The situation is not new in this age or in this church; people ever have held dear their religious beliefs and practices, major and minor, and have resented innovations which have endangered them. Five centuries ago Columbus was refused help in his attempt to prove the earth round because the Bible had spoken of the four corners of the earth and a sphere could not have four corners.29 Five years ago a woman insisted upon her daughter refusing an anesthetic in childbirth on the grounds that the Bible had said that a woman should bring forth her children in sorrow and suffering.30

We must not, now and in the latter days and especially in the church of Jesus Christ, make the word of God grounds for unnecessary misunderstanding. Quoting from the statement of a late member of the Quorum of Twelve Apostles:

“Let us not try to wrest the scriptures in an attempt to explain away what we cannot explain. The opening chapters of Genesis and scriptures related thereto were never intended as a textbook of geology, archaeology, earth-science, or man-science; Holy Scripture will endure, while the conceptions of men change with new discoveries. We do not show reverence for the scriptures when we misapply them through faulty interpretation.”31

According to my belief, to know the fundamental truths of the gospel is to leave one free to go far and wide, anchored by that knowledge, in search of all else that earth and sea and skies have to teach. Instead of making religious truths a bone of contention and source of differences, should we not, as leaders and individuals, try to make them a means of bringing order and harmony out of apparent confusion?

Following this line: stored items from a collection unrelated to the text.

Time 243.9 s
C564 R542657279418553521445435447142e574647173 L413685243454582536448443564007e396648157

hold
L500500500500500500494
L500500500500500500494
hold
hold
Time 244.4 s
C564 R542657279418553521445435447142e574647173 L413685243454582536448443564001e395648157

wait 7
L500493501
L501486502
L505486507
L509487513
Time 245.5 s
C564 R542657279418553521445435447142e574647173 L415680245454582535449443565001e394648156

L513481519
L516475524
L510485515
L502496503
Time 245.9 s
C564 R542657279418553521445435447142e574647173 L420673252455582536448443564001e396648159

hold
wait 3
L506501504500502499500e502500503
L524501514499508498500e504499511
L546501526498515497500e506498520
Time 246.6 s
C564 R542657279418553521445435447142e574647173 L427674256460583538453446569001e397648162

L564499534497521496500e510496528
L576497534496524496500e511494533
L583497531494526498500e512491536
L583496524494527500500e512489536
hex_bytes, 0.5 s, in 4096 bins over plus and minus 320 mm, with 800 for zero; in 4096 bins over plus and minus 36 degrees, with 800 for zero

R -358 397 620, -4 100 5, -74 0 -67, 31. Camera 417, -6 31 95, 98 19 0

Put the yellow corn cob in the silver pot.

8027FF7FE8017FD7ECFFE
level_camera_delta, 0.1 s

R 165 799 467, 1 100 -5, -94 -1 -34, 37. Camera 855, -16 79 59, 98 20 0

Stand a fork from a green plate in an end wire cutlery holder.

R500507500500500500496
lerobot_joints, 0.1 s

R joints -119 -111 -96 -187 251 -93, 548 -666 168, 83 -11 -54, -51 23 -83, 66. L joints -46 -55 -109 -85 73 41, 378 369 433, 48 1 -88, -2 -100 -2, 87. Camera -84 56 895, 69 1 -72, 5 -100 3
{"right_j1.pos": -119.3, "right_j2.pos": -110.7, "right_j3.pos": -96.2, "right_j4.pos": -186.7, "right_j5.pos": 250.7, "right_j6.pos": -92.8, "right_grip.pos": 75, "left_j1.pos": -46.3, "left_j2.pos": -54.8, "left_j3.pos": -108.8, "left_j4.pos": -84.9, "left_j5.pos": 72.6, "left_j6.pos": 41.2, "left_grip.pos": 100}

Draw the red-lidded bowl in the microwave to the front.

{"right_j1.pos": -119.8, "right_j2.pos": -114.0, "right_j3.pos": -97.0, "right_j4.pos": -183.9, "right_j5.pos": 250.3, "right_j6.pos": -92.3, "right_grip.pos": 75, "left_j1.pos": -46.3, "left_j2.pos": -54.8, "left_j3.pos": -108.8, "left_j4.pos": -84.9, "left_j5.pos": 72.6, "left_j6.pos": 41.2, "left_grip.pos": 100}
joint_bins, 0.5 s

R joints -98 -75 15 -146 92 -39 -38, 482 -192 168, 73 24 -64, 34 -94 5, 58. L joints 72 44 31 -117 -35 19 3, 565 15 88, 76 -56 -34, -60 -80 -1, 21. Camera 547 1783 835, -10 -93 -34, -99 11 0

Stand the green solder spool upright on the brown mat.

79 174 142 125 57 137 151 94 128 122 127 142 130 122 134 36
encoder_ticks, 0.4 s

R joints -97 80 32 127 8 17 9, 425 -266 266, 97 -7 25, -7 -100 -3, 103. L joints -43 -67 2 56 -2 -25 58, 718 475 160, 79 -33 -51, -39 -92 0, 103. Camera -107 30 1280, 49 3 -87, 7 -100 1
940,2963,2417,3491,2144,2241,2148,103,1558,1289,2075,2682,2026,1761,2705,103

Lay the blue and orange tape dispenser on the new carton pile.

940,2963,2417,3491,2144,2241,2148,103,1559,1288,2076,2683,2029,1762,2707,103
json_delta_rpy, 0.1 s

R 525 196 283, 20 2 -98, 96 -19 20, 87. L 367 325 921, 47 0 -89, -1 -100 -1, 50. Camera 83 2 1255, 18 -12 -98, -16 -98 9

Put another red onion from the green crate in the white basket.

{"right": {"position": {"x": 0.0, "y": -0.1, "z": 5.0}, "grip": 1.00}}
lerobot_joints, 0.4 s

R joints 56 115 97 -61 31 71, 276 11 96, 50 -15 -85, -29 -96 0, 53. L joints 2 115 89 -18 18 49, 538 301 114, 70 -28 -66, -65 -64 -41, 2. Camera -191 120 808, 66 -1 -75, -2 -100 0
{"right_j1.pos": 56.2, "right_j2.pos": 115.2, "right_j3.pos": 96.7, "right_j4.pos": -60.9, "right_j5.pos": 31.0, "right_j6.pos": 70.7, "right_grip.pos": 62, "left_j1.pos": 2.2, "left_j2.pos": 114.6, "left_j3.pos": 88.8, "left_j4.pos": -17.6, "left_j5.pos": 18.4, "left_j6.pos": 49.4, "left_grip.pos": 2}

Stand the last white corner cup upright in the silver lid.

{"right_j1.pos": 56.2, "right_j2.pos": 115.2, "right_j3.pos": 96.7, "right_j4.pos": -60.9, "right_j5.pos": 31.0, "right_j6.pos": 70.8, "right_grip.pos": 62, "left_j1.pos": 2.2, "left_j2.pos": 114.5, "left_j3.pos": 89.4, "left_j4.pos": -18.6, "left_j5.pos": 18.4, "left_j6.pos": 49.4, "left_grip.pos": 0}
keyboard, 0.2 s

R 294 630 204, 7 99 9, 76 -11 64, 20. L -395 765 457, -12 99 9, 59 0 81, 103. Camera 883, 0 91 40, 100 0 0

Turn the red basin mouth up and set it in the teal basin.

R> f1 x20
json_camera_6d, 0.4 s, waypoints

One of the influences bringing about a new day, an influence vital in its importance, is that of reading, but one of today’s shale deposits is uncritical reading. Study of the printed page must be analytical, or it becomes either meaningless or too powerful—both dangerous conditions. I quote at random a line or two from various sources to remind you of what youth reads day by day—week by week—and ask: Could we have lived on such a diet of reading matter before our own ideas were defined clearly and established firmly, and remained uninfluenced? Must we not admit that forces surrounding youth today are more potent in encouraging them to question than were forces yesterday?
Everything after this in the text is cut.